Fix COPY FROM encoding error double-counting and enable SREH for transcoding

avamingli · avamingli · commit c5a298db737f · 2026-03-03T18:56:58.000+08:00
COPY FROM with SEGMENT REJECT LIMIT had two bugs when encountering invalid multi-byte encoding sequences: 1. Encoding errors were double-counted: HandleCopyError() incremented rejectcount, then RemoveInvalidDataInBuf() incremented it again for the same error. This caused the reject limit to be reached twice as fast as expected. 2. SREH (Single Row Error Handling) was completely disabled when transcoding was required (file encoding != database encoding). Any encoding error during transcoding would raise an ERROR instead of skipping the bad row. Fix by removing the duplicate rejectcount++ from RemoveInvalidDataInBuf(), removing the !need_transcoding guard that blocked SREH for transcoding, and adding proper buffer cleanup for the transcoding case (advance raw_buf past the bad line using FindEolInUnverifyRawBuf). Add regression tests covering both non-transcoding (invalid UTF-8) and transcoding (invalid EUC_CN to UTF-8) cases with various reject limits. Fixes #1425
diff --git a/src/backend/commands/copyfromparse.c b/src/backend/commands/copyfromparse.c
@@ -649,8 +649,7 @@ CopyLoadInputBuf(CopyFromState cstate)
 		 */
 		if (cstate->input_reached_error)
 		{
-			/* so far, we only support no transcoding conversion error handling */
-			if (cstate->cdbsreh && !cstate->need_transcoding)
+			if (cstate->cdbsreh)
 			{
 				MemoryContext oldcontext = CurrentMemoryContext;
 				PG_TRY();
@@ -1788,7 +1787,6 @@ CopyReadBinaryAttribute(CopyFromState cstate, FmgrInfo *flinfo,
 void
 RemoveInvalidDataInBuf(CopyFromState cstate)
 {
-	int nbytes;
 	int scanidx;
 
 	if (cstate->errMode == ALL_OR_NOTHING)
@@ -1800,6 +1798,8 @@ RemoveInvalidDataInBuf(CopyFromState cstate)
 
 	if (!cstate->need_transcoding)
 	{
+		int nbytes;
+
 		/*
 		 * According to `BeginCopyFrom`, if not need_transcoding these two
 		 * pointer share one memory space.
@@ -1826,22 +1826,38 @@ RemoveInvalidDataInBuf(CopyFromState cstate)
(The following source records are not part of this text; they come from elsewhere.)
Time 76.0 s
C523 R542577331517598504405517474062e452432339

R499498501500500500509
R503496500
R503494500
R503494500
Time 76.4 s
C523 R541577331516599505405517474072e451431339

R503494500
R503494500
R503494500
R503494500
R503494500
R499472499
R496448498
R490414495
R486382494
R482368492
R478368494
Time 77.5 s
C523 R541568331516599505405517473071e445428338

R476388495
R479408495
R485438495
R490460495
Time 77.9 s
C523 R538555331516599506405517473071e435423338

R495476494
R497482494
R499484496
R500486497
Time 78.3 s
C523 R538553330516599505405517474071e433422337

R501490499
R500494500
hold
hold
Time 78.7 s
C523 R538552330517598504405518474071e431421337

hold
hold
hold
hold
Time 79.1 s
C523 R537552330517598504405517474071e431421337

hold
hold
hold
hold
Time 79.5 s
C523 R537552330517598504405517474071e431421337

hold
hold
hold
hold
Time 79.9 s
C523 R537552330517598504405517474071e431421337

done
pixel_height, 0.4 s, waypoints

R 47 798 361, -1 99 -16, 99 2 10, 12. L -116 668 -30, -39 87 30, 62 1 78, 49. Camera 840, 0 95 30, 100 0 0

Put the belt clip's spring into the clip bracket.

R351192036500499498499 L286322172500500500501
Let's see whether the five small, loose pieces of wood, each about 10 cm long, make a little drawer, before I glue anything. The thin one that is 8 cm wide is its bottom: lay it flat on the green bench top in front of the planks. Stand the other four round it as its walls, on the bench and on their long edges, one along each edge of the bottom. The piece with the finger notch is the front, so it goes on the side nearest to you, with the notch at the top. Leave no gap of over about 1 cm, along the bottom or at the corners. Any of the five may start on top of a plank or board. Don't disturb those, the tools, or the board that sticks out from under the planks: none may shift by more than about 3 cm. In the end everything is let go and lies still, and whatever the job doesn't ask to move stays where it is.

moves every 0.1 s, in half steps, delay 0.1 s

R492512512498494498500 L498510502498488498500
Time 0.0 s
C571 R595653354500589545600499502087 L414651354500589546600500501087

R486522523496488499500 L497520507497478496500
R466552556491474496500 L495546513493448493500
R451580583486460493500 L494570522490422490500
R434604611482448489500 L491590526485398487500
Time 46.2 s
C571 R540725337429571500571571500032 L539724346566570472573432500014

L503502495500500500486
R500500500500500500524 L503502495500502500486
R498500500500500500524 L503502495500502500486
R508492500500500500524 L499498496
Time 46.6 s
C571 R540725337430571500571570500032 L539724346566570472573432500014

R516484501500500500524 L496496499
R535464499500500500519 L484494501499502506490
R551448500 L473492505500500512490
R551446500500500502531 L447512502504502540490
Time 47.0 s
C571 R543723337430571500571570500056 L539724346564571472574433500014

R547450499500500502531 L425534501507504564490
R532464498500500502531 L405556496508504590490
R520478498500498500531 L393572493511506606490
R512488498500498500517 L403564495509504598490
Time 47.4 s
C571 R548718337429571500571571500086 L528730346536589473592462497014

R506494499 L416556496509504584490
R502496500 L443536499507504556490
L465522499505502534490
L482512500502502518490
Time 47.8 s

 			/* leave a hint to identify find eol after next raw page read */
 			cstate->find_eol_with_rawreading = true;
 		}
-
-		/* reset input buf, so we can redo conversion/verification */
-		cstate->input_reached_error = false;
-		cstate->input_buf_index = 0;
-		cstate->input_buf_len = 0;
-
-		/* reset line_buf */
-		resetStringInfo(&cstate->line_buf);
-		cstate->line_buf_valid = false;
-		cstate->cdbsreh->rejectcount++;
 	}
 	else
 	{
-		ereport(ERROR, (errmsg("Data validation error: since the source data "
-							   "need transcoding sreh can not handle yet.")));
+		/*
+		 * Transcoding case: raw_buf and input_buf are separate buffers.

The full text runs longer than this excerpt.